|Full Title:||Language, Multifaithism and One-World Identity|
|Location:||Brisbane, Queensland, Australia|
|Start Date:||10-Aug-2014 - 15-Aug-2014|
|Meeting Email:||click here to access email|
|Meeting Description:||The spread of religions around the world and the spread of languages have followed similar trajectories; at least for the metropolitan languages and religions the evidences abound. Scholarship has mostly focused on the latter. However, change, maintenance and revivalism among other processes are intricately linked to the notion of mobility (Pennycook 2012) and the resultant category of the minority and marginal groups thus opening up new vistas of analysis for us in the sociology of language and religion (SLR).

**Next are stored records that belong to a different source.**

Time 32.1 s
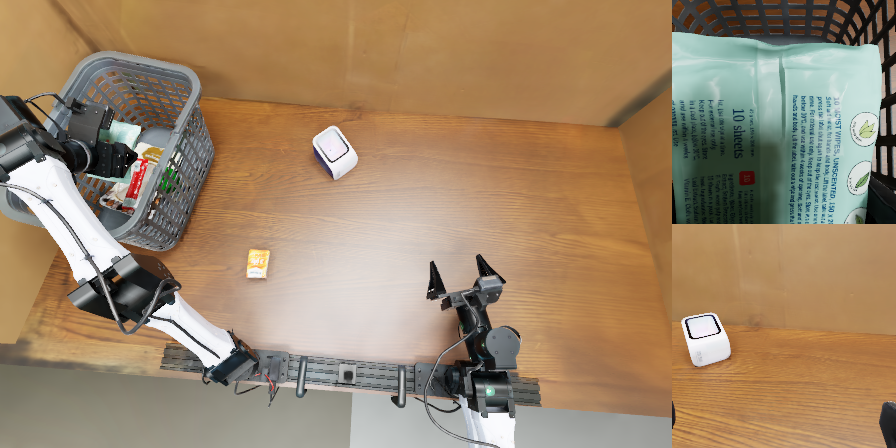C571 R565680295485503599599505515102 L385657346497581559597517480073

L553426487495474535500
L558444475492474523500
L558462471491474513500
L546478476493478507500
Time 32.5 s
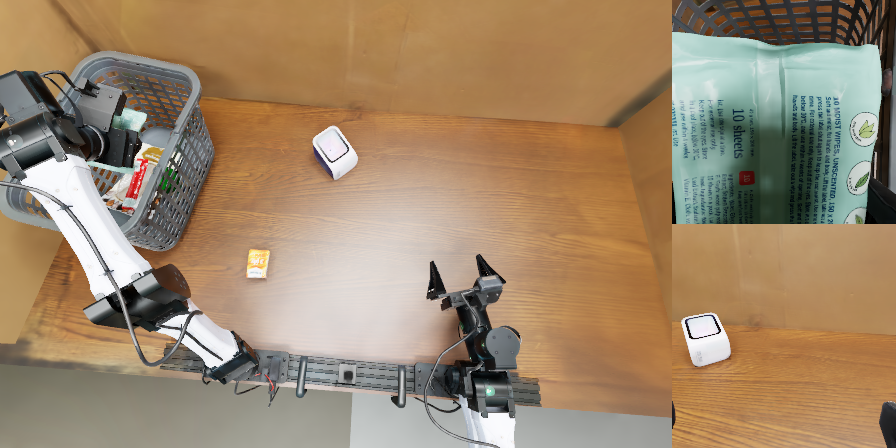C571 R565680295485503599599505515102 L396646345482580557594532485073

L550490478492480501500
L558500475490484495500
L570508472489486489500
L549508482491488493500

While much attention has been paid to the multilingual and multicultural nature of religious communities in general, the main focus has still been put on members of the major religions, namely the great monotheistic religions Christianity, Islam and Judaism, and to some extent also Buddhism and Hinduism. Yet, the religious fabric of the contemporary world is much more complex and difficult to examine. Multifaithism which exists in multi-religious environments as a formal policy or ideology pursued by the state or its institutions (Omoniyi 2006), offers a context for the investigation and discussion of language revival, linguistic diversity, competition and identity in the sociology of language and religion. It is more visible in liberal democracies or secular nations which proclaim all kinds of freedoms and actively embrace diversity as a defining characteristic of their polity.

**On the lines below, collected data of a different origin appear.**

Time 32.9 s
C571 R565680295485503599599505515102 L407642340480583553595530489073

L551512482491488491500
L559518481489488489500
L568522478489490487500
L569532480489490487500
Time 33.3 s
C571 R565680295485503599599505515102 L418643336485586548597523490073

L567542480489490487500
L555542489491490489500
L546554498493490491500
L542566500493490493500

This panel presents a number of SLR case studies that look at language competition and identity in the domain of religion, metropolitan languages and religions co-existing with provincial less known counterparts, and the interactions in which the resources of metroplolitan faith are deployed for the purpose of reviving endangered indigenous languages. These case studies highlight aspects of multilingualism and multi-religious practices far removed from the mainstream and thus take SLR scholarship one crucial step forward.